During the revolution in Russia many families of title and/or wealth were able to get out. For example, Nabokov’s family was able to flee. Nabokov’s writing is an example of what was banned in Soviet Russia: A text filled with hidden meanings, earmarked for intellectuals, not for the common man. But the lives of Shostakovich and Prokofiev were clearly made miserable and held captive by the harsh strictures of the USSR.
Both Shostakovich and Prokofiev were able to be incredibly prolific. On the one hand, unlike Shostakovich, Prokofiev was very much a cosmopolitan figure. Prokofiev spent time abroad, in Paris and in America. Prokofiev didn’t fit in with the Soviet Union’s idea of what an artist’s image should be. That he was completely oblivious to the
real politicization of aesthetics after 1934 is grimly apparent from the fact that he took up residence in Moscow exactly a month before Pravda’s denunciation of Shostakovich’s Lady Macbeth, which at last made plain to musicians how little their future well-being was going to depend on their ability to compose what Prokofiev had understood as ‘music that would correspond both in form and content to the grandeur of the epoch…’ (Walsh, September 25, 2003 p. 24)

We see this oppressive ideology in support of proletarian music expressed in Shostakovich’s own words,
“Of the major Russian composers, only two have known how to sell themselves, Stravinsky (Stravinsky went to live in the U.S., but Prokofiev couldn’t because he had a family in Russia) and Prokofiev. But it’s no accident that both are composers of a new era, and in a sense children, even though adoptive ones, of western culture. Their love and taste for publicity, I feel, keep Stravinsky and Prokofiev from being thoroughly Russian composers. There’s some flaw in their personalities, a loss of some very important moral principles.” (Shostakovich, 2004, pp. 130)

What Shostakovich was not saying, maybe because he couldn’t, was that Prokofiev’s piano concertos were music for the sake of music — an early example of this would be much of Beethoven’s music, although people tried to claim there were themes, which created a certain tension—which was in a sense against the law in Russia, a sure way in the U.S.S.R. to be executed.
In other words, there had to be a narrative in any commissioned or non-commissioned pieces/works. Art had to be representative of either praise of a Soviet leader in power or, in the case of Khrushchev coming into power and Stalin’s regime fading, a purging of a previous leader’s regime. But on the other hand the USSR gave Prokofiev huge success, elevating him to the pinnacle of his career. By writing film scores about figures in Russian history, Prokofiev satisfied the party officials for a while.
Shostakovich wrote fifteen symphonies and was also celebrated. Prokofiev wrote seven symphonies, seven piano concertos, and two violin concertos.

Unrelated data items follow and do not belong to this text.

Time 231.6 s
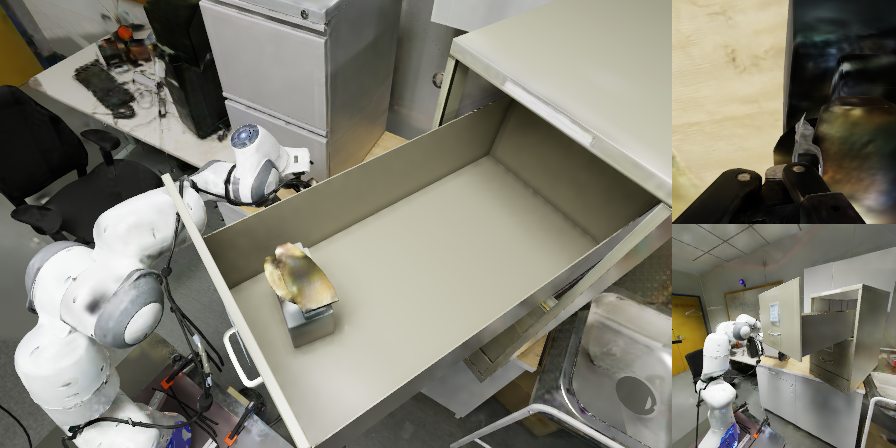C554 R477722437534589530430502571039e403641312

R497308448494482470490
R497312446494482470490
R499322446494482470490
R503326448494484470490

Shostakovich’s fourth symphony was blasted by the Communist press. His fifth symphony was a popular success, but less experimental than some of his previous works. It was easier for the common man to identify with. The seventh was programmatic music about the battle of Leningrad. The symphony ends in a triumphant mood celebrating the successful defense of Leningrad against the German onslaught. It is a long symphony, very bombastic.
One hears in the relentless, frenzied marches the sound of soldiers going to war, in the pounding drumbeats the sound of cannons and artillery, and in the slow movement the sounds of wailing of the grieving for those who died in the war, and the somber long nights of one of the coldest, snowy winters on record, during which German troops outside the city either froze to death or starved to death, and in the finale the triumph and sounds of victory and the release from the terror of the German assault on Leningrad. This is program music, par excellence, and one is reminded of Tchaikovsky’s stirring 1812 overture, written in the previous century.

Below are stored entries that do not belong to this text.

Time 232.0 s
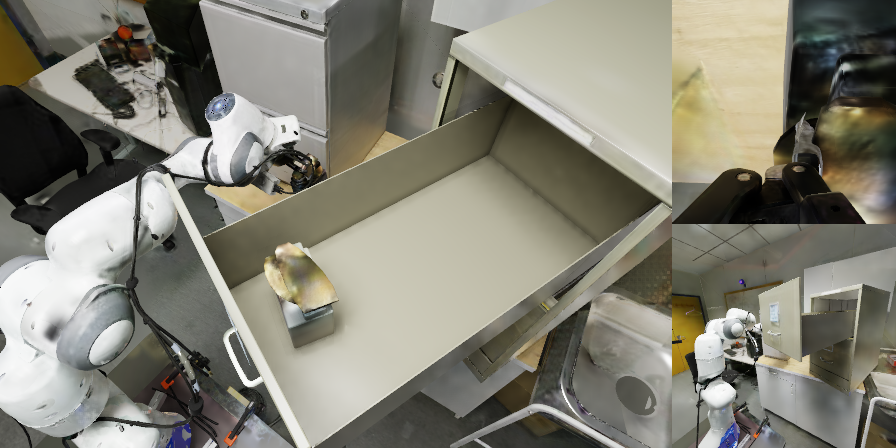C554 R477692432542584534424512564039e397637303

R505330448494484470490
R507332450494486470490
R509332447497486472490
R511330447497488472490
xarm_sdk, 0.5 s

Hearing all this in the symphony, of course, depends on the listener’s capacity to imagine the historical events. The listener can just as easily hear it as stirring symphonic music, organized around the typical four movements structure we have learned to appreciate from the symphonies of Hayden, Mozart and Beethoven.
When Khrushchev came to power after the death of Stalin, Shostakovich wrote his thirteenth symphony, which was about a massacre of Jews at Babi Yar based on a long poem by Yevteshenko. This poem was a political work, an indictment about war crimes committed under Stalin. Khrushchev had exposed the injustices of the purge trials. This was one of the ways Khrushchev was able to consolidate his own power. Shostakovich used his own talents to contribute to the self-criticism of past crimes against humanity that was going on in the USSR.

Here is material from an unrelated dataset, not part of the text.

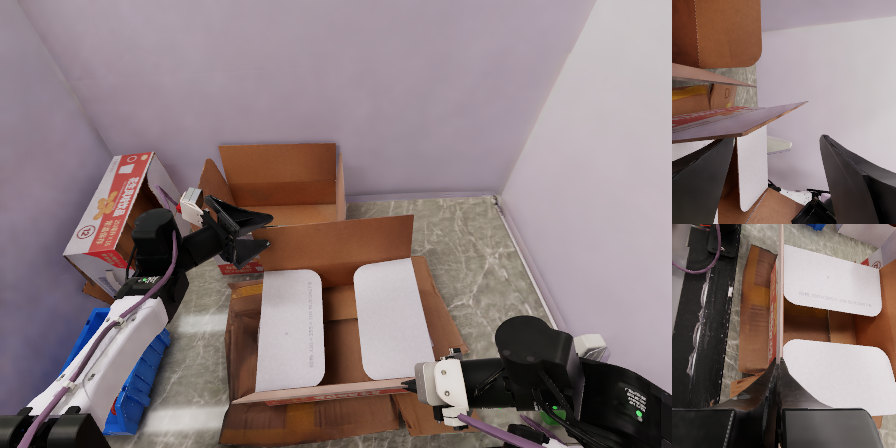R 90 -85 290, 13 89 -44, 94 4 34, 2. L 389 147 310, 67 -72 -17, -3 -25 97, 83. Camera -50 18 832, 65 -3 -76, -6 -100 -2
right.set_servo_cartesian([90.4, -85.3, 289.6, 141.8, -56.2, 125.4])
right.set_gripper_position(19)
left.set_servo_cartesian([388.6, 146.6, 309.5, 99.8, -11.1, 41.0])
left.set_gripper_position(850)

Shostakovich went into decline at the end of his life. Although Shostakovich and Prokofiev came from slightly different social strata, these were two elitist composers who had to carefully navigate through the dangerous waters of a police state. Shostakovich was younger than Prokofiev and was not cosmopolitan; therefore he was more able to survive the regime change from Stalin to Khrushchev.
For obvious reasons, neither Prokofiev nor Shostakovich experimented with twelve-tone technique. It is questionable whether or not their music would have benefited from using it. Both composers were so original that neither of them needed the new sound that twelve-tone technique offered. Their music comes across as avant-garde, full of dissonant chords, catchy rhythmic figures and tone color. They might have felt restricted by the rules set forth by Schoenberg and his followers. Shostakovich’s student, Alfred Schnittke, obviously did not. He used twelve-tone technique to advantage in many of his works. It is interesting to note that Stravinsky, while living in Los Angeles, did write some twelve-tone pieces, surely an outgrowth of his friendship with Schoenberg, who was teaching at UCLA, both of them refugees from totalitarian regimes.


PART V
By looking at a number of examples of protest art whether literary, visual arts or musical compositions, I have seen the role that political bias plays. It depends on what side you’re on whether you see the artwork as political protest or, from the other viewpoint, propaganda. Looking at examples of protest art from an historical perspective, aware that I am not in the grip of the political sentiment that inspired these works, I question the capacity of artworks to create powerful emotions for and against political action except in the heat of a political event taking place in the present. When an artwork is used for a political purpose, it may have a temporary emotional effect, but that diminishes over time.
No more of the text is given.